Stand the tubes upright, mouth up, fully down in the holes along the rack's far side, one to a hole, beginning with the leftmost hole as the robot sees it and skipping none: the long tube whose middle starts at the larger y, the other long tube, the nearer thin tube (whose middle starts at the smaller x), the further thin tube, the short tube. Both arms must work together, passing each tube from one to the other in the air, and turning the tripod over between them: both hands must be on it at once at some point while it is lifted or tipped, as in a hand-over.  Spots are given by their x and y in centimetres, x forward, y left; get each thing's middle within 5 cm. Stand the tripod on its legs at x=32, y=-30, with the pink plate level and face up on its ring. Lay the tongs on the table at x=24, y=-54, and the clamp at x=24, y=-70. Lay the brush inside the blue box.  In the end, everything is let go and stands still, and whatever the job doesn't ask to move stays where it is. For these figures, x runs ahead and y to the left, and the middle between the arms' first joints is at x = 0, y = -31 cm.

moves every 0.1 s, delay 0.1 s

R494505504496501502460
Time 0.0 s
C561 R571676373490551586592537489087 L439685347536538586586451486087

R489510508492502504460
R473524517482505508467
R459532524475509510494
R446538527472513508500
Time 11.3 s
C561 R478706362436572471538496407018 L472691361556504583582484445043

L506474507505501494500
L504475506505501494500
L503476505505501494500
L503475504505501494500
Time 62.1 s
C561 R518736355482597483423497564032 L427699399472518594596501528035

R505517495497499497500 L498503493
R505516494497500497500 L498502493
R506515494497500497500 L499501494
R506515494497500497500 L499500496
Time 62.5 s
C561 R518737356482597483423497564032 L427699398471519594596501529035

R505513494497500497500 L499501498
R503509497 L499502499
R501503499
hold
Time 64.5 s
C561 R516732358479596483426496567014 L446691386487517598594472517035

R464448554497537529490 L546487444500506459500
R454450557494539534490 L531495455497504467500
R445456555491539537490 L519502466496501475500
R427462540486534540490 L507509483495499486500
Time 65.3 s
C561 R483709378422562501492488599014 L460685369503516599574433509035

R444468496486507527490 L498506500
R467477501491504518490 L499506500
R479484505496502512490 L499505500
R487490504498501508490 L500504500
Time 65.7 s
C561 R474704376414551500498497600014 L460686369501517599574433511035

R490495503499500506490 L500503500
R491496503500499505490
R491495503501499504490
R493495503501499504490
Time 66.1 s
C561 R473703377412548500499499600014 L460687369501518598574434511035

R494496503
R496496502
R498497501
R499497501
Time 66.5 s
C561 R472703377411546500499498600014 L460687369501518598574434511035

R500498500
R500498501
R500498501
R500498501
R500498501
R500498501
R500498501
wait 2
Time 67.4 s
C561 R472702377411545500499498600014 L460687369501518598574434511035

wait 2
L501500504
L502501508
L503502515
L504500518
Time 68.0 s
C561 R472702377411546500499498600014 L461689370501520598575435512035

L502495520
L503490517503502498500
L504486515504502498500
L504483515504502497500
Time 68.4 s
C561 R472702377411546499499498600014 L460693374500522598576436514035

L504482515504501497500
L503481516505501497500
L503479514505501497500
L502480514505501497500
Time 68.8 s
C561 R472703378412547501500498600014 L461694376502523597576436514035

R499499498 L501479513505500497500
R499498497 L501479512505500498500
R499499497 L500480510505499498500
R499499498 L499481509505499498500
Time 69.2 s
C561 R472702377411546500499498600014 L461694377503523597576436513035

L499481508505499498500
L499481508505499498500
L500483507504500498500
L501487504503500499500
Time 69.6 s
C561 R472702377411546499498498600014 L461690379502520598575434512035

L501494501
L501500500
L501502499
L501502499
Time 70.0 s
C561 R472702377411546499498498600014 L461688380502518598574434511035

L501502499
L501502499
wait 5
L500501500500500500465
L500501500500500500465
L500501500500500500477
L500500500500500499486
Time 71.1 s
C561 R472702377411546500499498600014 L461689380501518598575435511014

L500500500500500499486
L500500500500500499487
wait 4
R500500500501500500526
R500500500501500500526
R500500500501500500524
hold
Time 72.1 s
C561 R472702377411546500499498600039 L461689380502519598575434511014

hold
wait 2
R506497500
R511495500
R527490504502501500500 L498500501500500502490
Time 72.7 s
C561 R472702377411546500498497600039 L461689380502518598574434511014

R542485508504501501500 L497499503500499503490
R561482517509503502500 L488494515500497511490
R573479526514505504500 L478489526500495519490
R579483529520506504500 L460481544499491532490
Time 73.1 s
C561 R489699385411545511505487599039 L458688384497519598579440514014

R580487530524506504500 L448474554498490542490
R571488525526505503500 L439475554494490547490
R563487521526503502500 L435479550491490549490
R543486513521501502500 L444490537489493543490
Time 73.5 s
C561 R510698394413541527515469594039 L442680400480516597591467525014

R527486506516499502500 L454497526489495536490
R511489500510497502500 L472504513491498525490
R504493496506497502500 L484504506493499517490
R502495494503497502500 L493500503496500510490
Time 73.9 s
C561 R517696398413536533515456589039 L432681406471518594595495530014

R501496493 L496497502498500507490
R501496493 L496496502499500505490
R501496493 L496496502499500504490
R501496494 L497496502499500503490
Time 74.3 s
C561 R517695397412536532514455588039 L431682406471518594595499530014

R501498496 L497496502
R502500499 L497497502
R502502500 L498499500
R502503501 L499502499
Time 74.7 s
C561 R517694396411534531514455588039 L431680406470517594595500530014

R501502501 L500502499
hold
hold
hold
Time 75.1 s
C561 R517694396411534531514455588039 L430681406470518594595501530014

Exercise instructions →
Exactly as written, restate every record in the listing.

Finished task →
Stand the tubes upright, mouth up, fully down in the holes along the rack's far side, one to a hole, beginning with the leftmost hole as the robot sees it and skipping none: the long tube whose middle starts at the larger y, the other long tube, the nearer thin tube (whose middle starts at the smaller x), the further thin tube, the short tube. Both arms must work together, passing each tube from one to the other in the air, and turning the tripod over between them: both hands must be on it at once at some point while it is lifted or tipped, as in a hand-over.  Spots are given by their x and y in centimetres, x forward, y left; get each thing's middle within 5 cm. Stand the tripod on its legs at x=32, y=-30, with the pink plate level and face up on its ring. Lay the tongs on the table at x=24, y=-54, and the clamp at x=24, y=-70. Lay the brush inside the blue box.  In the end, everything is let go and stands still, and whatever the job doesn't ask to move stays where it is. For these figures, x runs ahead and y to the left, and the middle between the arms' first joints is at x = 0, y = -31 cm.

moves every 0.1 s, delay 0.1 s

R494505504496501502460
Time 0.0 s
C561 R571676373490551586592537489087 L439685347536538586586451486087

R489510508492502504460
R473524517482505508467
R459532524475509510494
R446538527472513508500
Time 11.3 s
C561 R478706362436572471538496407018 L472691361556504583582484445043

L506474507505501494500
L504475506505501494500
L503476505505501494500
L503475504505501494500
Time 62.1 s
C561 R518736355482597483423497564032 L427699399472518594596501528035

R505517495497499497500 L498503493
R505516494497500497500 L498502493
R506515494497500497500 L499501494
R506515494497500497500 L499500496
Time 62.5 s
C561 R518737356482597483423497564032 L427699398471519594596501529035

R505513494497500497500 L499501498
R503509497 L499502499
R501503499
hold
Time 64.5 s
C561 R516732358479596483426496567014 L446691386487517598594472517035

R464448554497537529490 L546487444500506459500
R454450557494539534490 L531495455497504467500
R445456555491539537490 L519502466496501475500
R427462540486534540490 L507509483495499486500
Time 65.3 s
C561 R483709378422562501492488599014 L460685369503516599574433509035

R444468496486507527490 L498506500
R467477501491504518490 L499506500
R479484505496502512490 L499505500
R487490504498501508490 L500504500
Time 65.7 s
C561 R474704376414551500498497600014 L460686369501517599574433511035

R490495503499500506490 L500503500
R491496503500499505490
R491495503501499504490
R493495503501499504490
Time 66.1 s
C561 R473703377412548500499499600014 L460687369501518598574434511035

R494496503
R496496502
R498497501
R499497501
Time 66.5 s
C561 R472703377411546500499498600014 L460687369501518598574434511035

R500498500
R500498501
R500498501
R500498501
R500498501
R500498501
R500498501
wait 2
Time 67.4 s
C561 R472702377411545500499498600014 L460687369501518598574434511035

wait 2
L501500504
L502501508
L503502515
L504500518
Time 68.0 s
C561 R472702377411546500499498600014 L461689370501520598575435512035

L502495520
L503490517503502498500
L504486515504502498500
L504483515504502497500
Time 68.4 s
C561 R472702377411546499499498600014 L460693374500522598576436514035

L504482515504501497500
L503481516505501497500
L503479514505501497500
L502480514505501497500
Time 68.8 s
C561 R472703378412547501500498600014 L461694376502523597576436514035

R499499498 L501479513505500497500
R499498497 L501479512505500498500
R499499497 L500480510505499498500
R499499498 L499481509505499498500
Time 69.2 s
C561 R472702377411546500499498600014 L461694377503523597576436513035

L499481508505499498500
L499481508505499498500
L500483507504500498500
L501487504503500499500
Time 69.6 s
C561 R472702377411546499498498600014 L461690379502520598575434512035

L501494501
L501500500
L501502499
L501502499
Time 70.0 s
C561 R472702377411546499498498600014 L461688380502518598574434511035

L501502499
L501502499
wait 5
L500501500500500500465
L500501500500500500465
L500501500500500500477
L500500500500500499486
Time 71.1 s
C561 R472702377411546500499498600014 L461689380501518598575435511014

L500500500500500499486
L500500500500500499487
wait 4
R500500500501500500526
R500500500501500500526
R500500500501500500524
hold
Time 72.1 s
C561 R472702377411546500499498600039 L461689380502519598575434511014

hold
wait 2
R506497500
R511495500
R527490504502501500500 L498500501500500502490
Time 72.7 s
C561 R472702377411546500498497600039 L461689380502518598574434511014

R542485508504501501500 L497499503500499503490
R561482517509503502500 L488494515500497511490
R573479526514505504500 L478489526500495519490
R579483529520506504500 L460481544499491532490
Time 73.1 s
C561 R489699385411545511505487599039 L458688384497519598579440514014

R580487530524506504500 L448474554498490542490
R571488525526505503500 L439475554494490547490
R563487521526503502500 L435479550491490549490
R543486513521501502500 L444490537489493543490
Time 73.5 s
C561 R510698394413541527515469594039 L442680400480516597591467525014

R527486506516499502500 L454497526489495536490
R511489500510497502500 L472504513491498525490
R504493496506497502500 L484504506493499517490
R502495494503497502500 L493500503496500510490
Time 73.9 s
C561 R517696398413536533515456589039 L432681406471518594595495530014

R501496493 L496497502498500507490
R501496493 L496496502499500505490
R501496493 L496496502499500504490
R501496494 L497496502499500503490
Time 74.3 s
C561 R517695397412536532514455588039 L431682406471518594595499530014

R501498496 L497496502
R502500499 L497497502
R502502500 L498499500
R502503501 L499502499
Time 74.7 s
C561 R517694396411534531514455588039 L431680406470517594595500530014

R501502501 L500502499
hold
hold
hold
Time 75.1 s
C561 R517694396411534531514455588039 L430681406470518594595501530014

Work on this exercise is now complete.